As with any technology, it won't be perfect immediately. Also, some types of software is much better suited to the concept of Software v2 than others.

The thing is, that this approach can only benefit from current trend of LLMs becoming smarter. Companies pour millions of dollars into training better and better models. There is also so much research on how to use those models more effectively. I argue that at this stage of LLM performance, the latter is more important. But all in all, the velocity of this tech is almost unprecedented. ChatGPT is not even two years old, but is used by 82% of developers according to StackOverflow survey 2024.

I think the main problem with Software V2, is that it looks too radical today. Especially now that we have so many new "toys" we can play with that fuel the "old way." Which in turn means that the attention and the money go to generating more code for people to manage instead of reducing it. Which also means that investment for Software V2 is restricted.

It is a bit of a chicken-and-egg problem. People don't want to adopt a technology that is very radical and not yet "perfect". Which restricts resources for people building such systems (direct usage proceeds and investment since there is very little usage). Which tanks further development.

The thing is, it does not have to be perfect, it just has to be better enough than anything else. From that point market will correct the faults of our ways, as it almost always does.

I usually try not voicing my thoughts in this area. Since I am not a Legal expert nor am I a figure in Moral issues.

I know anecdotally that some companies forbid usage of AI assistants, both coding and chat due to legal concerns. And as much as I can relate to being cautious, I can also say that those decisions need to be regularly reviewed. If not, competitors who make a full use of those tools will run circles around the ones that do not.

I will not say more here, the point I want to make by adding this section, is that legal and moral part of all things AI is super unclear, and has to be taken seriously.

Conclusion

In this article, I argue that we are on the brink of a revolution in software development, comparable to the leap from Assembly to high-level languages.

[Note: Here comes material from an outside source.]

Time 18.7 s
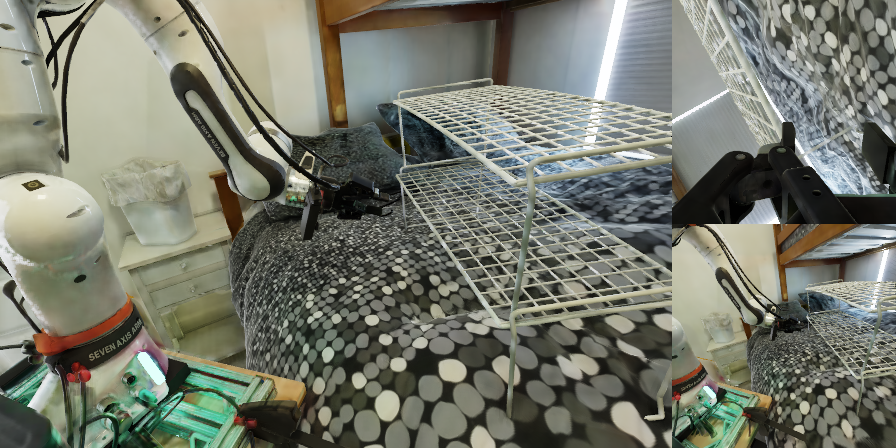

By shifting our focus from "how" to write code to "what" we want to achieve, we can transform the very foundation of our industry.

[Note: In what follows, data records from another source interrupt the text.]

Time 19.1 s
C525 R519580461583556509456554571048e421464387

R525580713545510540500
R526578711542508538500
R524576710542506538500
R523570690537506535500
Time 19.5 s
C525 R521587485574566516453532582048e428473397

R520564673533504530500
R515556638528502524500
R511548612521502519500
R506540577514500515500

Imagine a world where data, in the form of input/output examples, becomes the new programming language—clear, unambiguous, and precise. This approach, Software V2, positions code as a liability and emphasizes the true asset: functionality. I propose a groundbreaking new "compiler" that translates these data-driven specifications into executable software, creating, maintaining, and evolving it without traditional code management.

The impact of this shift is profound. By focusing on functionality and reducing the effort spent on writing and maintaining code, we can cut ~75% of the development effort. This isn’t just an evolution of our tools; it's a complete reimagining of how we build software.

P.S.

I conceived the concept behind Software V2 August 2022, and then written PR FAQ* document on September 11, 2022. This happened before LLMs became the hottest thing there is and more importantly for me, before I knew what they are. I thought this might be possible without omnipotent LLMs, now (in my opinion) it is simply bound to happen!

If you are interested in reading the original PR FAQ I have written for Micro. If you read it though, please understand that this document is a thought exercise, so the events and features described in the document are imaginary (though a lot is true today too).


An Amazon-style PR FAQ document is a product development tool consisting of a mock press release and a detailed FAQ section. The press release outlines the product's vision, key features, and benefits as if it were already launched, while the FAQ addresses anticipated questions about functionality, audience, and technical details.

I use it to evaluate ideas, and helps me project the consequences of a product.